> (Whoever figures out > why girls freely went into CS in the 70s and stopped abruptly in the mid 80s will > make a lot of HR departments very happy).
Simple: It's when the hippie (I mean that in a good way) ideals and womens' liberation movements of the 60s gave way to rampant consumerism.
When you go to pick out clothes for your newborn child, what do they look like? Blue if it's a boy, pink if it's a girl. When you flip over to the cartoons and kids' shows for pre-teens, what do they look like? Being "cool" if they're for boys, pink and glitter everywhere with everyone wanting to be princesses if they're for girls. When you're sitting there and watching TV shows with your son or daughter at 10+, arguably the years where their brain plasticity starts to harden and they begin to plan their adult lives, what do you see? Spray-tan, entitlement, cars and "bangin' chicks" if they're targeted at men, or fashion models, teenage mothers, and co-dependency if they're targeted at women.
When you go to watch a movie with your friends, what sort of ideals are portrayed on the glorious silver screen? Women want nothing more than to settle down and raise a family as a stay-at-home mom with the executive something-or-other she saw once in a coffee shop, and men have impossible six-packs and tear apart trees with their bare hands for fun, anything less than either of these ideals mean you're not good at being a woman, or not good at being a man. When you go home and flip the TV back on to wash away the tripe you saw on the big screen, and a commercial comes on to interrupt the show peddling make-up or Brawndo, what gets shoved in your face? The notion that men are bumbling, inept doofuses who can't do anything right without the gentle touch of a woman, and the idea that women are worthless without fifty dollars a day of Mary Kay applied with a putty knife.

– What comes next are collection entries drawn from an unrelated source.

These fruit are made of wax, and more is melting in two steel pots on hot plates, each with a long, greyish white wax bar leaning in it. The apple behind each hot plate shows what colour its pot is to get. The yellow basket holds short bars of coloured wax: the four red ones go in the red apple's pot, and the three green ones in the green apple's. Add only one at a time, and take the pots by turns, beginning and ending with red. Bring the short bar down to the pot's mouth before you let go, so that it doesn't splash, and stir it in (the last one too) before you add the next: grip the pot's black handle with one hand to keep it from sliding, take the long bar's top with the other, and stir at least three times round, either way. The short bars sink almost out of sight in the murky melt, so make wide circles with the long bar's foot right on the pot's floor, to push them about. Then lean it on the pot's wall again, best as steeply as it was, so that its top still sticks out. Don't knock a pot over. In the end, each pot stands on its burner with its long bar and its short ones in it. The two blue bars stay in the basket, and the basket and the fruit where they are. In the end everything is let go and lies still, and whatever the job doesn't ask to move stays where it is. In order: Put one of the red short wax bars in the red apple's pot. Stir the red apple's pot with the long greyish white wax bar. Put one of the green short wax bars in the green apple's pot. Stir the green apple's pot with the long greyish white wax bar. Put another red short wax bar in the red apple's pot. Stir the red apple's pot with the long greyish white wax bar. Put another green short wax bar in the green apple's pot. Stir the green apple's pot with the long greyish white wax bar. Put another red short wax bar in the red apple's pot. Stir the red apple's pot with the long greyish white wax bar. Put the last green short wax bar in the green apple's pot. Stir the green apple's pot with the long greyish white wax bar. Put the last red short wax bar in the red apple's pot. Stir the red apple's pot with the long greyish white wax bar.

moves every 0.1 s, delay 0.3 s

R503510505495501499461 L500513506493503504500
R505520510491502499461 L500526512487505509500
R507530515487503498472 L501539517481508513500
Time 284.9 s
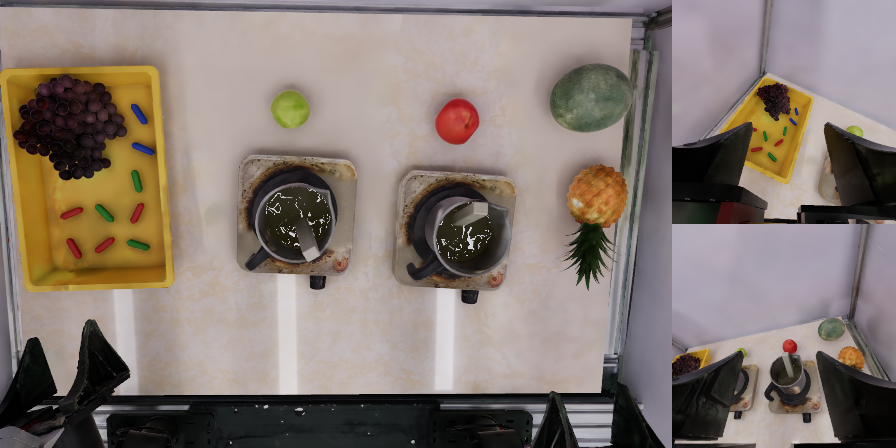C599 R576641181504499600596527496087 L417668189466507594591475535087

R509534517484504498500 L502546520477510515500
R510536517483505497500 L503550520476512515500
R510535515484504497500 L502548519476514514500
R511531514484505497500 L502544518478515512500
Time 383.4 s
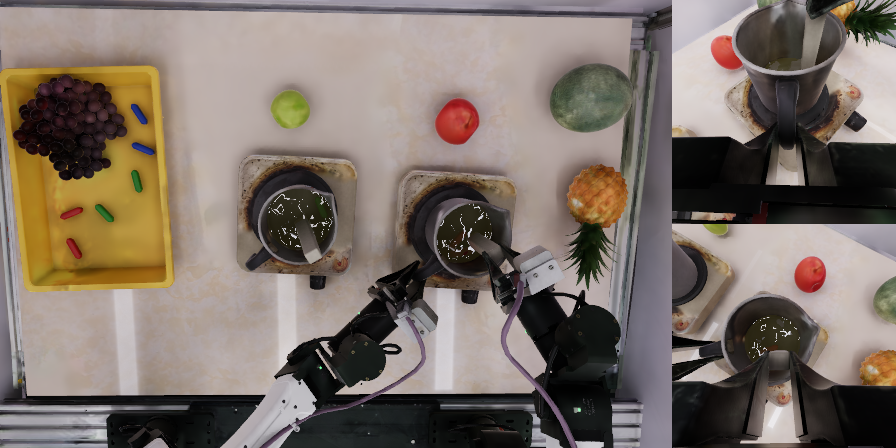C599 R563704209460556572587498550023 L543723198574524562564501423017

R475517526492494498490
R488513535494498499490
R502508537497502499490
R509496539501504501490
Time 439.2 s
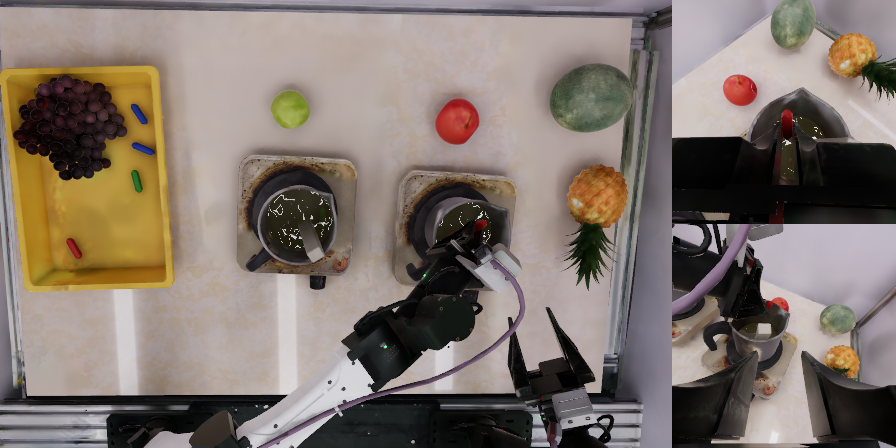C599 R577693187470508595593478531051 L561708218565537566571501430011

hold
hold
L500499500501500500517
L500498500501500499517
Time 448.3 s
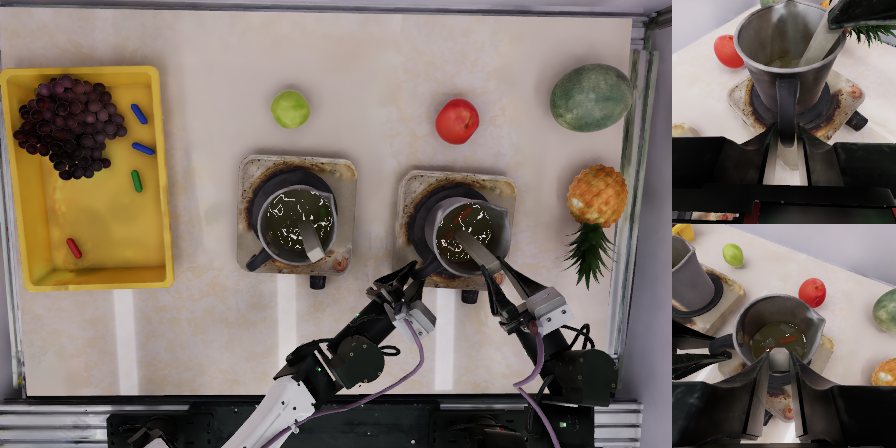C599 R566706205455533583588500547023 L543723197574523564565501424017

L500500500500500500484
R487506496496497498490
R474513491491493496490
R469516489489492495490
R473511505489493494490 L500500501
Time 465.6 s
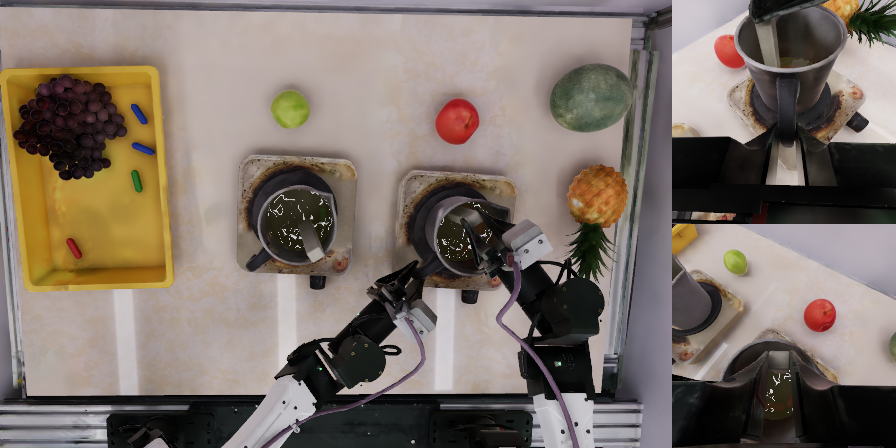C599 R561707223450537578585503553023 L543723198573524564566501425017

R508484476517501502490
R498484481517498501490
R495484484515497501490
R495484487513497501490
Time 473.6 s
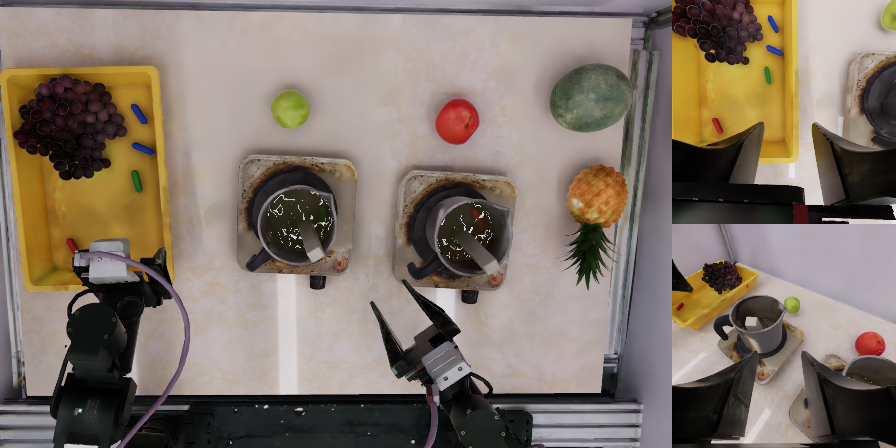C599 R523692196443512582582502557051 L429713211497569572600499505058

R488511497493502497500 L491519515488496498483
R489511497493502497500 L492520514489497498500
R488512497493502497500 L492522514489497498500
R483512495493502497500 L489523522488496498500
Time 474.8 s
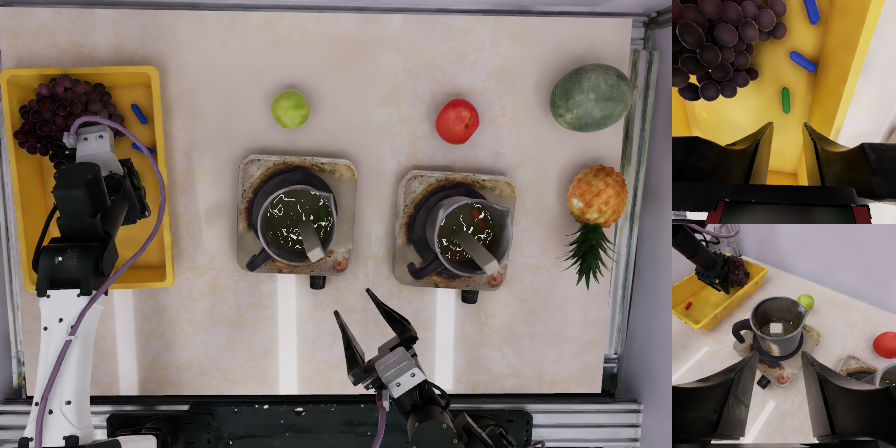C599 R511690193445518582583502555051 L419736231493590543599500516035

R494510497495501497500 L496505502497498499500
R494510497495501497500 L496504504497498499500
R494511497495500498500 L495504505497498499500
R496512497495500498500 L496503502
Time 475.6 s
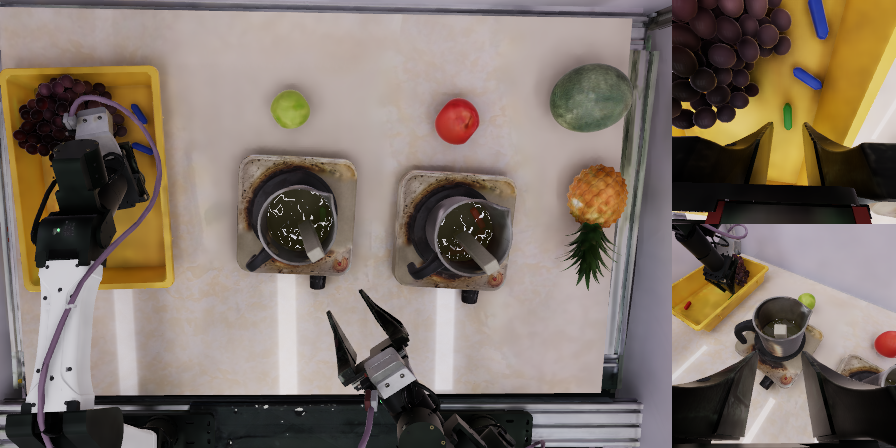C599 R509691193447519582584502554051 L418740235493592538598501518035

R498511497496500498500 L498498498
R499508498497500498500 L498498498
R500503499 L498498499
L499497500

Let's face facts here, young men and young women are inundated from practically the time they leave the womb, at every hour of the day, with media telling them what they can and cannot be depending on their gender. While I think that software development companies have a whole hell of a lot that they need to answer for in the way of sexism - take NVidia's crass party at GDC 2014 at a topless bar that, I swear to god, employed a little person on a megaphone outside - I think the battle to get women and other minorities involved in STEM fields is lost well before they get to the point in life of considering what their major will be.